Add V2 version of the Corpus class #544

Icemole · 2024-09-24T13:48:46Z

The class CorpusV2 allows O(1) access to any segment or recording.

It might be a naive implementation, but I think a concept similar to this should be enough for our needs of accessing any segment in O(subcorpus_depth), which is practically O(1) in our cases.

It's a draft so any feedback and changes will be appreciated.

Allows O(1) access to any segment or recording

Typing improvements, fixes on accessing segment/recording by full name

lib/corpus.py

michelwi · 2024-09-24T14:11:40Z

lib/corpus.py

+        self.subcorpora: Dict[str, Corpus] = {}
+        self.recordings: Dict[str, RecordingV2] = {}


how about we add the new Dict members under a different name and then add a property like

@property def subcorpora(self): return list(self._subcorpora.values()) @subcorpora.setter def subcorpora(self, values): for sc in values: self._subcorpora[sc.name] = sc

so that most previous code would also work with V2. Also many functions below would then not need to be re-implemented.

In my view, we shouldn't restrain ourselves to using V1 code anymore, since it leads the user to keep using retrocompatible code instead of striving for optimal performance. If the user needs a Corpus, then they should build a Corpus, and should only build a CorpusV2 if they know what they're doing.

If you still think that it would be a nice addition, please let me know, we can debate it or I can simply support this.

Anyway, I expect that the CorpusV2 class makes sense only in very specific scenarios, such as when having to access segments in O(1). Otherwise, the Corpus class still makes sense as a repository of subcorpora, recordings and segments, since the functionality in V2 won't need to be used by many users.

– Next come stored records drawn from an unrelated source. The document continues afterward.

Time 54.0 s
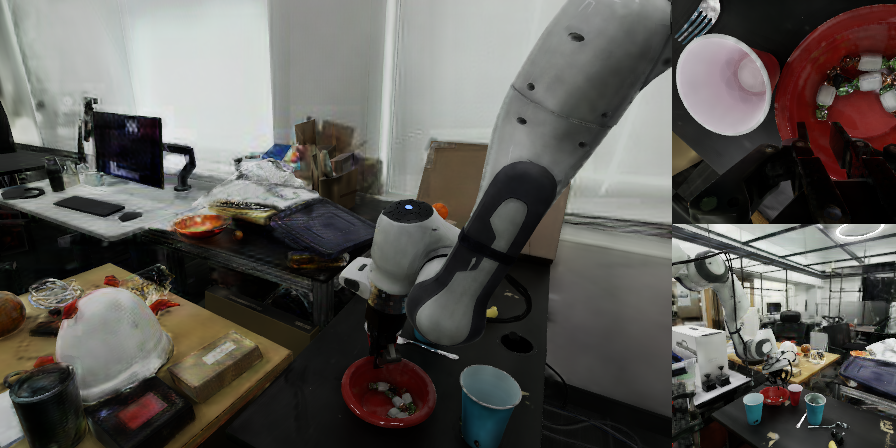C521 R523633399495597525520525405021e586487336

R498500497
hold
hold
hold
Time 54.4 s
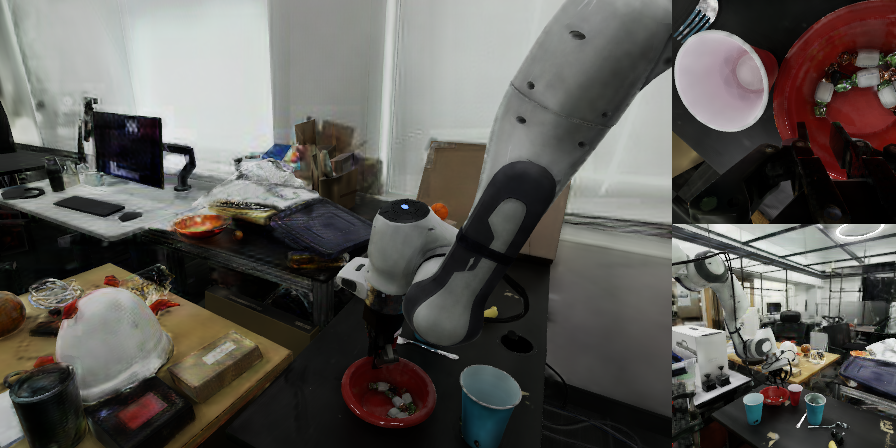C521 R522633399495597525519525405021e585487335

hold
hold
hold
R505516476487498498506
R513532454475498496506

Edit: note that the CorpusV2 has some memory redundancy from the dictionary indexed by name and the object in memory having the name as well. So it's a bit of a tradeoff, more memory for less access time.

In my view, we shouldn't restrain ourselves to using V1 code anymore

This would be another argument for not inheriting from Corpus. Maybe a Corpus-like implementation is not even necessary. As you said

I expect that the CorpusV2 class makes sense only in very specific scenarios,

Maybe for these scenarios a simple data structure or even just a

segment_map = { s.fullname(): s for s in some_corpus.all_segments() }

would be sufficient to fulfill their performance needs.

Yes, that makes a lot of sense. This implementation was originally thought in order to get the orthography of a given segment in O(1), which was the issue we were facing. @michelwi do you think returning a segment map from full names to segments would do the trick for your specific use case (I don't know all the details)?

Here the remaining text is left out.